In this century there have been half a dozen notorious robberies in Spain. In August 2001, 17 paintings were stolen from the businesswoman’s home. Esther Koplowitz in Madrid, including ‘El Columpio’ and ‘The Fall of the Donkey’, by Goya, which were returned thanks to the Police between 2001 and 2002. In August 2007, 16 prints were stolen from the National Library, including two world maps from the incunabula edition of Ptolemy’s ‘Cosmography’, which were recovered in Argentina and returned to Madrid. In July 2011, an electrician from the cathedral of Santiago de Compostela who had been fired took the Calixtino Codex. And five works of Francis Bacon valued at more than 25 million euros were stolen in June 2015 from the Madrid home of José Capelopartner and heir of the Irish painter. Finally, on October 15, 2025, the disappearance of the privately owned painting ‘Still Life with Guitar’ (1919) by Picasso, which left Madrid to be exhibited in Granada, but did not arrive, was announced.

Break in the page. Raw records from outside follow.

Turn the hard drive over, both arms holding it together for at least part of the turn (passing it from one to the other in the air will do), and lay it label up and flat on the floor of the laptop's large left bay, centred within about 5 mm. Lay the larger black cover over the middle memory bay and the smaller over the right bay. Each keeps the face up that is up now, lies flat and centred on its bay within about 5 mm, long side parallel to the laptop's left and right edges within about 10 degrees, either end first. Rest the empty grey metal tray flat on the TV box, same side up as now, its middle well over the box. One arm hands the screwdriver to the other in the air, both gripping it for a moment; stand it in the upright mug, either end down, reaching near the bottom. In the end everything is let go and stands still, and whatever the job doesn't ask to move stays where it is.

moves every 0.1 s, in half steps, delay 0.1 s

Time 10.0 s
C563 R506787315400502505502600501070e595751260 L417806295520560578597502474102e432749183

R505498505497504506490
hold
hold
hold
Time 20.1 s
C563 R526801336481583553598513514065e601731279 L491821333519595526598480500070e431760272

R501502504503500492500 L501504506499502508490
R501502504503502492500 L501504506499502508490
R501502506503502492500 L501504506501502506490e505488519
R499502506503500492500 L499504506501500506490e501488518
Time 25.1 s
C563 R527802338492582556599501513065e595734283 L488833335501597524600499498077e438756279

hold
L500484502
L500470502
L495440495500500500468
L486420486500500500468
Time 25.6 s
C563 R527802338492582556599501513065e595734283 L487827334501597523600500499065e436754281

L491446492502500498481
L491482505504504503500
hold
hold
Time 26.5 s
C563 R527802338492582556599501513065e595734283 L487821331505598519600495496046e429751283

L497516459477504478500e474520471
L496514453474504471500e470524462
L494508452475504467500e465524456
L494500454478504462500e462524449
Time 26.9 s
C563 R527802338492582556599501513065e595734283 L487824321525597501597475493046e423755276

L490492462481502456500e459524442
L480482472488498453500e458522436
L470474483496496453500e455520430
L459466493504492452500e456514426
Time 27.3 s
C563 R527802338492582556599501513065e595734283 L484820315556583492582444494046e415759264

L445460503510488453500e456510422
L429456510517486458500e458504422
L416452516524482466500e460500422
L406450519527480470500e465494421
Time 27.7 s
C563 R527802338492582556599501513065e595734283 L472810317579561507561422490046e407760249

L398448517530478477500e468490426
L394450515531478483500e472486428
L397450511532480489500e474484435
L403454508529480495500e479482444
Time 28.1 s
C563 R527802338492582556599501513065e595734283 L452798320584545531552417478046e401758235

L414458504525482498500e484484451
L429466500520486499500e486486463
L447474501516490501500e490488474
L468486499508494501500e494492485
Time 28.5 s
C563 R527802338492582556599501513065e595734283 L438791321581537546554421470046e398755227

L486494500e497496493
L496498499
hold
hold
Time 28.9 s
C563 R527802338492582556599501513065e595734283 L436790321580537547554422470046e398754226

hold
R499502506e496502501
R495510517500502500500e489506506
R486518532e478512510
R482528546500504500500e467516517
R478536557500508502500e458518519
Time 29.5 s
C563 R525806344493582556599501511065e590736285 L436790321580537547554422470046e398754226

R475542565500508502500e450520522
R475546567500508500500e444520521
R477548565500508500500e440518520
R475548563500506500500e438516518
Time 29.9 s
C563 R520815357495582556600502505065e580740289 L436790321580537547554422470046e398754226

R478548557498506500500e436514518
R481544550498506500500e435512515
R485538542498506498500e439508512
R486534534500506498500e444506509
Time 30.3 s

In it Hotel Carlton in Cannes Jewelry valued at $136 million was stolen in July 2013. The thief or thieves made off with 72 pieces, most of them jewels and precious stones, belonging to the Laviev jewelry store, which exhibited them in the ‘Extraordinary diamonds’ exhibition in a room at the hotel. In 2021, some rosary beads that belonged to Mary Stuartqueen of Scotland between 1542 and 1567, were stolen from the arundel castlelocated in the county of West Sussex, in the south of England, along with other valuable objects.